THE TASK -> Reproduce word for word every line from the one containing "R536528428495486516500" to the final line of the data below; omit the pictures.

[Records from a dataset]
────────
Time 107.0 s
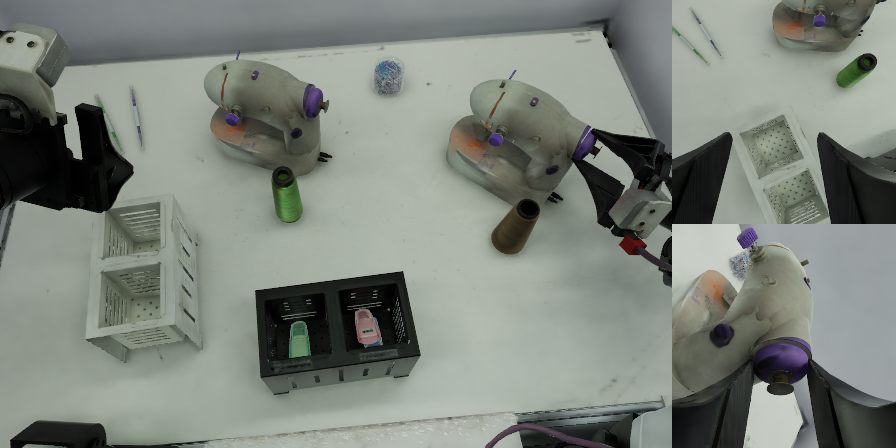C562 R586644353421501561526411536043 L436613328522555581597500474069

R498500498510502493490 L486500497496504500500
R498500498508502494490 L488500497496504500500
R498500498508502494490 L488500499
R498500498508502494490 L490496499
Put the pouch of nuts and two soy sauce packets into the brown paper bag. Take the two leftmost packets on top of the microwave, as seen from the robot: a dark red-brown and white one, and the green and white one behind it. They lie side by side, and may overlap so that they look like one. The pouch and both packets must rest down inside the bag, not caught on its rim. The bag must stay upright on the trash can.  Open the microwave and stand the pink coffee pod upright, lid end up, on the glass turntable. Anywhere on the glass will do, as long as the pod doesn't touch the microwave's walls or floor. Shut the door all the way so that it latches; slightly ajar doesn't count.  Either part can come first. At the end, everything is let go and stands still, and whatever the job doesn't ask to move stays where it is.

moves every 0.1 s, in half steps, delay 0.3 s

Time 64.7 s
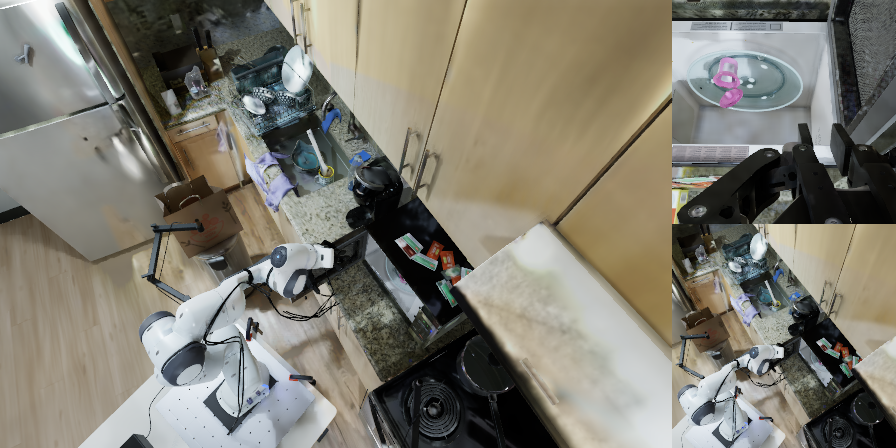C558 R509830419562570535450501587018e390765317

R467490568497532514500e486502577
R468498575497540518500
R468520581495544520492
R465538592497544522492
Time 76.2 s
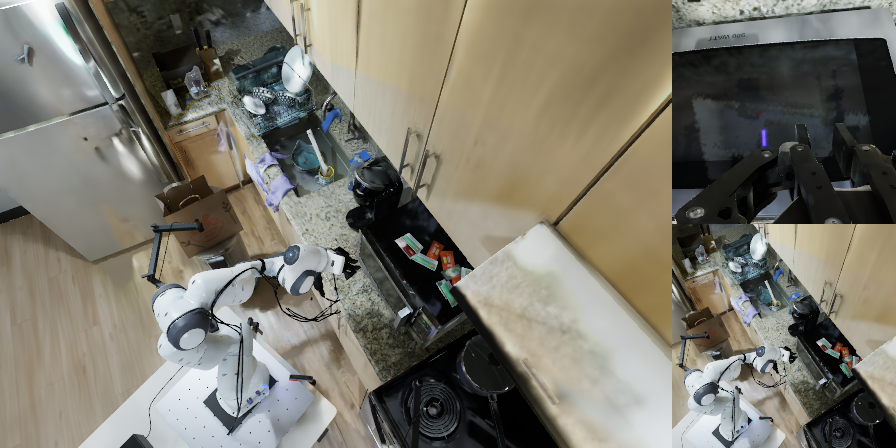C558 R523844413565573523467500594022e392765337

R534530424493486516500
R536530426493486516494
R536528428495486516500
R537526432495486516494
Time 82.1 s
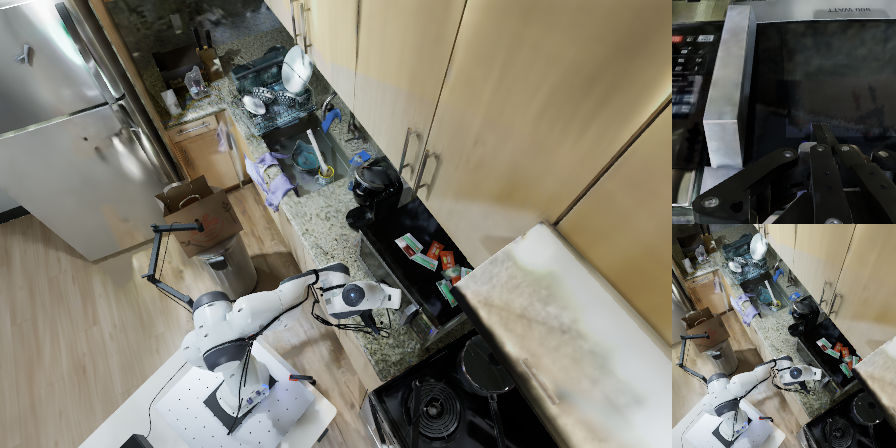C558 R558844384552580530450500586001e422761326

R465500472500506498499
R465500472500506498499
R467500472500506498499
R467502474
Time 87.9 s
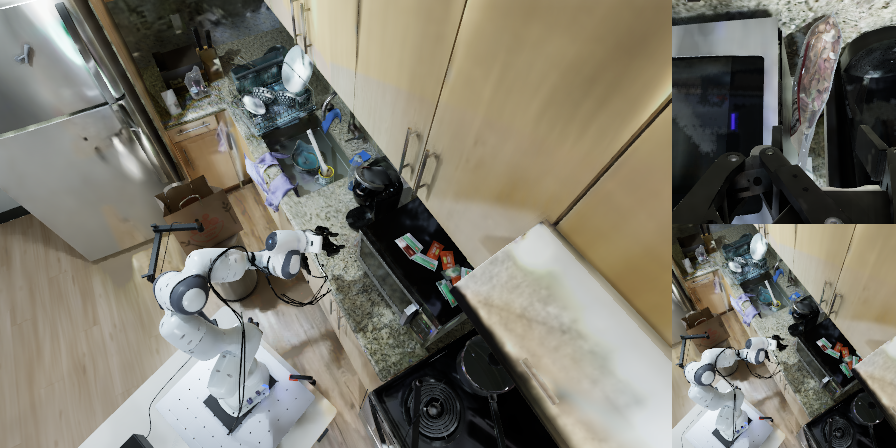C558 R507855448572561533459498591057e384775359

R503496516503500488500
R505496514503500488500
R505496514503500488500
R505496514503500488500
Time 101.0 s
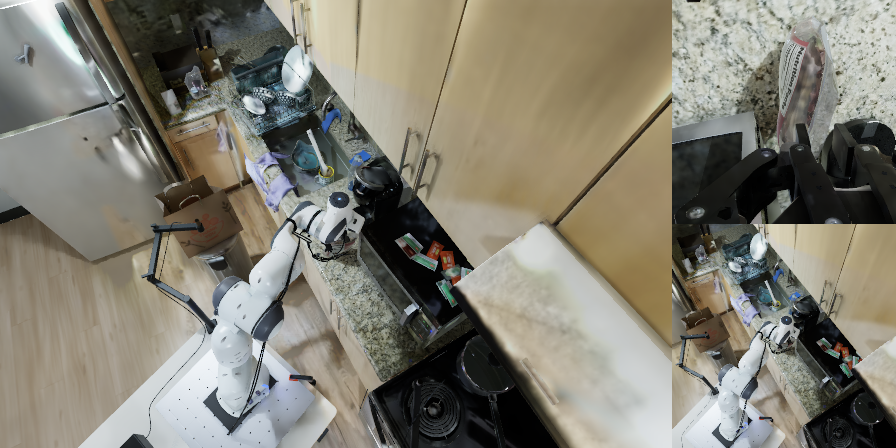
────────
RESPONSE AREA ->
R536528428495486516500
R537526432495486516494
Time 82.1 s
C558 R558844384552580530450500586001e422761326

R465500472500506498499
R465500472500506498499
R467500472500506498499
R467502474
Time 87.9 s
C558 R507855448572561533459498591057e384775359

R503496516503500488500
R505496514503500488500
R505496514503500488500
R505496514503500488500
Time 101.0 s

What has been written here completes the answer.